Home | About | Sematext search-lucene.com search-hadoop.com
 Search Hadoop and all its subprojects:

Switch to Threaded View
MapReduce, mail # user - Large input files via HTTP


Copy link to this message
-
RE: Large input files via HTTP
David Parks 2012-10-23, 00:59
Would it make sense to write a map job that takes an unsplittable XML file
(which defines all of the files I need to download); that one map job then
kicks off the downloads in multiple threads. This way I can easily manage
the most efficient download pattern within the map job, and my output is
emitted as key,values straight to the reducer step?

 

 

From: [EMAIL PROTECTED] [mailto:[EMAIL PROTECTED]] On Behalf Of
Seetharam Venkatesh
Sent: Tuesday, October 23, 2012 7:28 AM
To: [EMAIL PROTECTED]
Subject: Re: Large input files via HTTP

 

One possible way is to first create a list of files with tuples<host:port,
filePath>. Then use a map-only job to pull each file using NLineInputFormat.

 

Another way is to write a HttpInputFormat and HttpRecordReader and stream
the data in a map-only job.

On Mon, Oct 22, 2012 at 1:54 AM, David Parks <[EMAIL PROTECTED]> wrote:

I want to create a MapReduce job which reads many multi-gigabyte input files
from various HTTP sources & processes them nightly.

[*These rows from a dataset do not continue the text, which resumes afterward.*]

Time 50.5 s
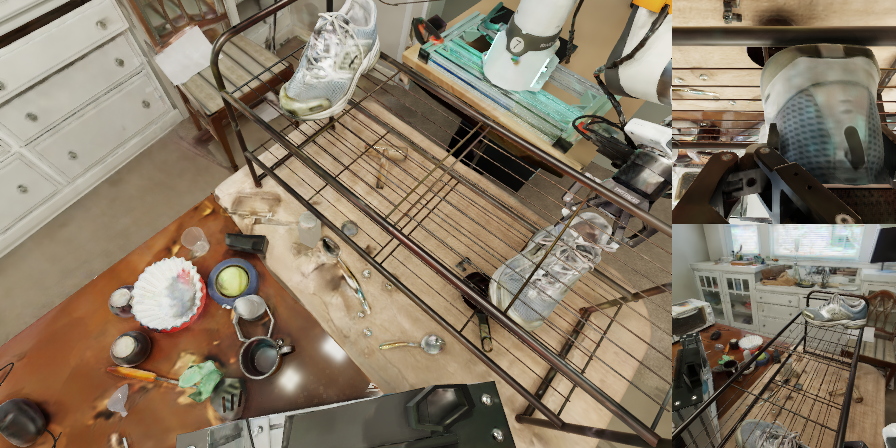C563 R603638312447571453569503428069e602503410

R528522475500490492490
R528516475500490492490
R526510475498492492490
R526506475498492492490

Is there a reasonably flexible way to acquire the files in the Hadoop job
its self? I expect the initial downloads to take many hours and I'd hope I
can optimize the # of connections (example: I'm limited to 5 connections to
one host, whereas another host has a 3-connection limit, so maximize as much
as possible).  Also the set of files to download will change a little over
time so the input list should be easily configurable (in a config file or
equivalent).

 - Is it normal to perform batch downloads like this *before* running the
mapreduce job?
 - Or is it ok to include such steps in with the job?
 - It seems handy to keep the whole process as one neat package in Hadoop if
possible.
 - What class should I implement if I wanted to manage this myself? Would I
just extend TextInputFormat for example, and do the HTTP processing there?
Or am I created a FileSystem?

Thanks,
David

 

--
Regards,
Venkatesh

 

“Perfection (in design) is achieved not when there is nothing more to add,
but rather when there is nothing more to take away.”

- Antoine de Saint-Exupéry